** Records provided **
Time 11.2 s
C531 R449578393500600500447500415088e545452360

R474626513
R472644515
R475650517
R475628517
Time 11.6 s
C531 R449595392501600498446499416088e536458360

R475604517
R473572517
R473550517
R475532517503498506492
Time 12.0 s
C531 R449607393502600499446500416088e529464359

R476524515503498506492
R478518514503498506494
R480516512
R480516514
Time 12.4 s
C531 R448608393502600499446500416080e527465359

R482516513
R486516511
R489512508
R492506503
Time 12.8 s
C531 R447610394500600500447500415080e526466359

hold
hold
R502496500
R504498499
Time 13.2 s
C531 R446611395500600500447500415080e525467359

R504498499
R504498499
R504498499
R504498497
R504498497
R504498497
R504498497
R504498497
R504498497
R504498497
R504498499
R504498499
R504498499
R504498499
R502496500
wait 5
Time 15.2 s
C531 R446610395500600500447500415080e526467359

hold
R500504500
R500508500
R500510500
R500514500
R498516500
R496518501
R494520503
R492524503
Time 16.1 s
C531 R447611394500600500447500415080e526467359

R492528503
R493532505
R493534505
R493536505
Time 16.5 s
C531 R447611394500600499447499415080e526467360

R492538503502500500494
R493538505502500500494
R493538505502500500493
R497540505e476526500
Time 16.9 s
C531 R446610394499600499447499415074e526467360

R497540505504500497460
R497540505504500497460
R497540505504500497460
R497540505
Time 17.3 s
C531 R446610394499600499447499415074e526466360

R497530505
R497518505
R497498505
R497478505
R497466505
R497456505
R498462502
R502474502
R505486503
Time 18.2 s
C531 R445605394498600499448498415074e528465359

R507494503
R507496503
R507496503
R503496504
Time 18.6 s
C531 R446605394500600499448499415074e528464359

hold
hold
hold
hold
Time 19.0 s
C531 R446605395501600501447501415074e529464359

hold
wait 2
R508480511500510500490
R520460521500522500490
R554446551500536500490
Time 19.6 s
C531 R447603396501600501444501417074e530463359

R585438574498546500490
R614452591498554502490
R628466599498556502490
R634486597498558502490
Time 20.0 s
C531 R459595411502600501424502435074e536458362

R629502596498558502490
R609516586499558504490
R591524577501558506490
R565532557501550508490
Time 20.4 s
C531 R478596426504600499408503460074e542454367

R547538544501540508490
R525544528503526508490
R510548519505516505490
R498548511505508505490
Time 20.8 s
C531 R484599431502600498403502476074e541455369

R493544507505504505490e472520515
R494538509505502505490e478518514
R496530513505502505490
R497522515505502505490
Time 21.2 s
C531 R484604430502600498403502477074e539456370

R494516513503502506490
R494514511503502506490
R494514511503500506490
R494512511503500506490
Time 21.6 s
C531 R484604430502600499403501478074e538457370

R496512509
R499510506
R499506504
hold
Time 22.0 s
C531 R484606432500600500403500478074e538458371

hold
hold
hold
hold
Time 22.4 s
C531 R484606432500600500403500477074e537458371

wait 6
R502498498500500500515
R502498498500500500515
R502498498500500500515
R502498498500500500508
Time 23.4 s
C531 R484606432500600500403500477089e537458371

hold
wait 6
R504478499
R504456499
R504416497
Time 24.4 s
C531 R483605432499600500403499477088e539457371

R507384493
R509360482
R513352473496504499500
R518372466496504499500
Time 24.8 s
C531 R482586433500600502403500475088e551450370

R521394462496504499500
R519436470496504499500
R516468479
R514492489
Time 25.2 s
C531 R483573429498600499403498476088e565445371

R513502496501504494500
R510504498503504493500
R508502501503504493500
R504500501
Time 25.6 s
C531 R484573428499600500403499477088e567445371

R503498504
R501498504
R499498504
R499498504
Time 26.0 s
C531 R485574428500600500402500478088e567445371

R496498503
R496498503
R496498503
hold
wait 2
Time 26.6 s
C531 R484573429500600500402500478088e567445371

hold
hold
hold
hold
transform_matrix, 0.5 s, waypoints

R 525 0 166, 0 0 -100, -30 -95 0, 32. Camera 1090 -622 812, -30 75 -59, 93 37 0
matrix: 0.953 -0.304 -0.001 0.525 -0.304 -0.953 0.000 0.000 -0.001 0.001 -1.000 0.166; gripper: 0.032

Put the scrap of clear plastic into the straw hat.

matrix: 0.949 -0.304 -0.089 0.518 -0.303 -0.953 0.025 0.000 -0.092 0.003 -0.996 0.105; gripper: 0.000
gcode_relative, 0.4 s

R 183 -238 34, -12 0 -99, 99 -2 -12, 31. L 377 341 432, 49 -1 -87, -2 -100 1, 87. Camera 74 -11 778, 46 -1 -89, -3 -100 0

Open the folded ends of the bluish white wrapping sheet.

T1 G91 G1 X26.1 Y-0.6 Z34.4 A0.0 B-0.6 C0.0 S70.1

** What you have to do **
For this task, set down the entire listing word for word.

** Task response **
Time 11.2 s
C531 R449578393500600500447500415088e545452360

R474626513
R472644515
R475650517
R475628517
Time 11.6 s
C531 R449595392501600498446499416088e536458360

R475604517
R473572517
R473550517
R475532517503498506492
Time 12.0 s
C531 R449607393502600499446500416088e529464359

R476524515503498506492
R478518514503498506494
R480516512
R480516514
Time 12.4 s
C531 R448608393502600499446500416080e527465359

R482516513
R486516511
R489512508
R492506503
Time 12.8 s
C531 R447610394500600500447500415080e526466359

hold
hold
R502496500
R504498499
Time 13.2 s
C531 R446611395500600500447500415080e525467359

R504498499
R504498499
R504498499
R504498497
R504498497
R504498497
R504498497
R504498497
R504498497
R504498497
R504498499
R504498499
R504498499
R504498499
R502496500
wait 5
Time 15.2 s
C531 R446610395500600500447500415080e526467359

hold
R500504500
R500508500
R500510500
R500514500
R498516500
R496518501
R494520503
R492524503
Time 16.1 s
C531 R447611394500600500447500415080e526467359

R492528503
R493532505
R493534505
R493536505
Time 16.5 s
C531 R447611394500600499447499415080e526467360

R492538503502500500494
R493538505502500500494
R493538505502500500493
R497540505e476526500
Time 16.9 s
C531 R446610394499600499447499415074e526467360

R497540505504500497460
R497540505504500497460
R497540505504500497460
R497540505
Time 17.3 s
C531 R446610394499600499447499415074e526466360

R497530505
R497518505
R497498505
R497478505
R497466505
R497456505
R498462502
R502474502
R505486503
Time 18.2 s
C531 R445605394498600499448498415074e528465359

R507494503
R507496503
R507496503
R503496504
Time 18.6 s
C531 R446605394500600499448499415074e528464359

hold
hold
hold
hold
Time 19.0 s
C531 R446605395501600501447501415074e529464359

hold
wait 2
R508480511500510500490
R520460521500522500490
R554446551500536500490
Time 19.6 s
C531 R447603396501600501444501417074e530463359

R585438574498546500490
R614452591498554502490
R628466599498556502490
R634486597498558502490
Time 20.0 s
C531 R459595411502600501424502435074e536458362

R629502596498558502490
R609516586499558504490
R591524577501558506490
R565532557501550508490
Time 20.4 s
C531 R478596426504600499408503460074e542454367

R547538544501540508490
R525544528503526508490
R510548519505516505490
R498548511505508505490
Time 20.8 s
C531 R484599431502600498403502476074e541455369

R493544507505504505490e472520515
R494538509505502505490e478518514
R496530513505502505490
R497522515505502505490
Time 21.2 s
C531 R484604430502600498403502477074e539456370

R494516513503502506490
R494514511503502506490
R494514511503500506490
R494512511503500506490
Time 21.6 s
C531 R484604430502600499403501478074e538457370

R496512509
R499510506
R499506504
hold
Time 22.0 s
C531 R484606432500600500403500478074e538458371

hold
hold
hold
hold
Time 22.4 s
C531 R484606432500600500403500477074e537458371

wait 6
R502498498500500500515
R502498498500500500515
R502498498500500500515
R502498498500500500508
Time 23.4 s
C531 R484606432500600500403500477089e537458371

hold
wait 6
R504478499
R504456499
R504416497
Time 24.4 s
C531 R483605432499600500403499477088e539457371

R507384493
R509360482
R513352473496504499500
R518372466496504499500
Time 24.8 s
C531 R482586433500600502403500475088e551450370

R521394462496504499500
R519436470496504499500
R516468479
R514492489
Time 25.2 s
C531 R483573429498600499403498476088e565445371

R513502496501504494500
R510504498503504493500
R508502501503504493500
R504500501
Time 25.6 s
C531 R484573428499600500403499477088e567445371

R503498504
R501498504
R499498504
R499498504
Time 26.0 s
C531 R485574428500600500402500478088e567445371

R496498503
R496498503
R496498503
hold
wait 2
Time 26.6 s
C531 R484573429500600500402500478088e567445371

hold
hold
hold
hold
transform_matrix, 0.5 s, waypoints

R 525 0 166, 0 0 -100, -30 -95 0, 32. Camera 1090 -622 812, -30 75 -59, 93 37 0
matrix: 0.953 -0.304 -0.001 0.525 -0.304 -0.953 0.000 0.000 -0.001 0.001 -1.000 0.166; gripper: 0.032

Put the scrap of clear plastic into the straw hat.

matrix: 0.949 -0.304 -0.089 0.518 -0.303 -0.953 0.025 0.000 -0.092 0.003 -0.996 0.105; gripper: 0.000
gcode_relative, 0.4 s

R 183 -238 34, -12 0 -99, 99 -2 -12, 31. L 377 341 432, 49 -1 -87, -2 -100 1, 87. Camera 74 -11 778, 46 -1 -89, -3 -100 0

Open the folded ends of the bluish white wrapping sheet.

T1 G91 G1 X26.1 Y-0.6 Z34.4 A0.0 B-0.6 C0.0 S70.1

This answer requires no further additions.